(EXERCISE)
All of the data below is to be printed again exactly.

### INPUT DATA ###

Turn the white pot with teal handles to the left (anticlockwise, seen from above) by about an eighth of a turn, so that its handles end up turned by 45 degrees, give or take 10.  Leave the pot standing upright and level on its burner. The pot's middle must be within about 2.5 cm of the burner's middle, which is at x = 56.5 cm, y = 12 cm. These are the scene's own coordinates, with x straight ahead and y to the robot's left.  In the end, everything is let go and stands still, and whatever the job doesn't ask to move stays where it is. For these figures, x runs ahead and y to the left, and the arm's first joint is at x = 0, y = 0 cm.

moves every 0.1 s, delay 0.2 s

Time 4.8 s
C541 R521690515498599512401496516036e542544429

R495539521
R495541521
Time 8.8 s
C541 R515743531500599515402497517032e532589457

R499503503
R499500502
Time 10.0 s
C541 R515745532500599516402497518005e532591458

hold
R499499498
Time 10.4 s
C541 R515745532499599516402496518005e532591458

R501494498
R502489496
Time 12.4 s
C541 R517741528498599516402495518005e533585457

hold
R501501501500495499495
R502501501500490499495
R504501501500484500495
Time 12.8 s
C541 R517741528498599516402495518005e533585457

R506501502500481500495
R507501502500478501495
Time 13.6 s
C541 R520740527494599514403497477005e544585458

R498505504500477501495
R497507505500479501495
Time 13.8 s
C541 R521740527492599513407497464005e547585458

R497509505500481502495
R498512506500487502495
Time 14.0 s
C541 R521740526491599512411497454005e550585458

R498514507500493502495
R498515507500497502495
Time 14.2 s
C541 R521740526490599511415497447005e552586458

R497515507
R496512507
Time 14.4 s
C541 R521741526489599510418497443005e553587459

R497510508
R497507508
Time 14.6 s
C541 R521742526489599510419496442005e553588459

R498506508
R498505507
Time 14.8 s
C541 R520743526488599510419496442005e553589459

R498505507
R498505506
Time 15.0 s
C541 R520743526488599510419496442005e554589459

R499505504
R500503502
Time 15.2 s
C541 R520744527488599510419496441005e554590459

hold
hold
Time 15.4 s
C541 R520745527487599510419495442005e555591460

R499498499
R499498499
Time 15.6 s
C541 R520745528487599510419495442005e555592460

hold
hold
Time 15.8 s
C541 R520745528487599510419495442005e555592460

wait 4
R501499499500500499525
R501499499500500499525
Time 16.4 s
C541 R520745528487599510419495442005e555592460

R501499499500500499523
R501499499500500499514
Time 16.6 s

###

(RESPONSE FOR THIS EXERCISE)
Turn the white pot with teal handles to the left (anticlockwise, seen from above) by about an eighth of a turn, so that its handles end up turned by 45 degrees, give or take 10.  Leave the pot standing upright and level on its burner. The pot's middle must be within about 2.5 cm of the burner's middle, which is at x = 56.5 cm, y = 12 cm. These are the scene's own coordinates, with x straight ahead and y to the robot's left.  In the end, everything is let go and stands still, and whatever the job doesn't ask to move stays where it is. For these figures, x runs ahead and y to the left, and the arm's first joint is at x = 0, y = 0 cm.

moves every 0.1 s, delay 0.2 s

Time 4.8 s
C541 R521690515498599512401496516036e542544429

R495539521
R495541521
Time 8.8 s
C541 R515743531500599515402497517032e532589457

R499503503
R499500502
Time 10.0 s
C541 R515745532500599516402497518005e532591458

hold
R499499498
Time 10.4 s
C541 R515745532499599516402496518005e532591458

R501494498
R502489496
Time 12.4 s
C541 R517741528498599516402495518005e533585457

hold
R501501501500495499495
R502501501500490499495
R504501501500484500495
Time 12.8 s
C541 R517741528498599516402495518005e533585457

R506501502500481500495
R507501502500478501495
Time 13.6 s
C541 R520740527494599514403497477005e544585458

R498505504500477501495
R497507505500479501495
Time 13.8 s
C541 R521740527492599513407497464005e547585458

R497509505500481502495
R498512506500487502495
Time 14.0 s
C541 R521740526491599512411497454005e550585458

R498514507500493502495
R498515507500497502495
Time 14.2 s
C541 R521740526490599511415497447005e552586458

R497515507
R496512507
Time 14.4 s
C541 R521741526489599510418497443005e553587459

R497510508
R497507508
Time 14.6 s
C541 R521742526489599510419496442005e553588459

R498506508
R498505507
Time 14.8 s
C541 R520743526488599510419496442005e553589459

R498505507
R498505506
Time 15.0 s
C541 R520743526488599510419496442005e554589459

R499505504
R500503502
Time 15.2 s
C541 R520744527488599510419496441005e554590459

hold
hold
Time 15.4 s
C541 R520745527487599510419495442005e555591460

R499498499
R499498499
Time 15.6 s
C541 R520745528487599510419495442005e555592460

hold
hold
Time 15.8 s
C541 R520745528487599510419495442005e555592460

wait 4
R501499499500500499525
R501499499500500499525
Time 16.4 s
C541 R520745528487599510419495442005e555592460

R501499499500500499523
R501499499500500499514
Time 16.6 s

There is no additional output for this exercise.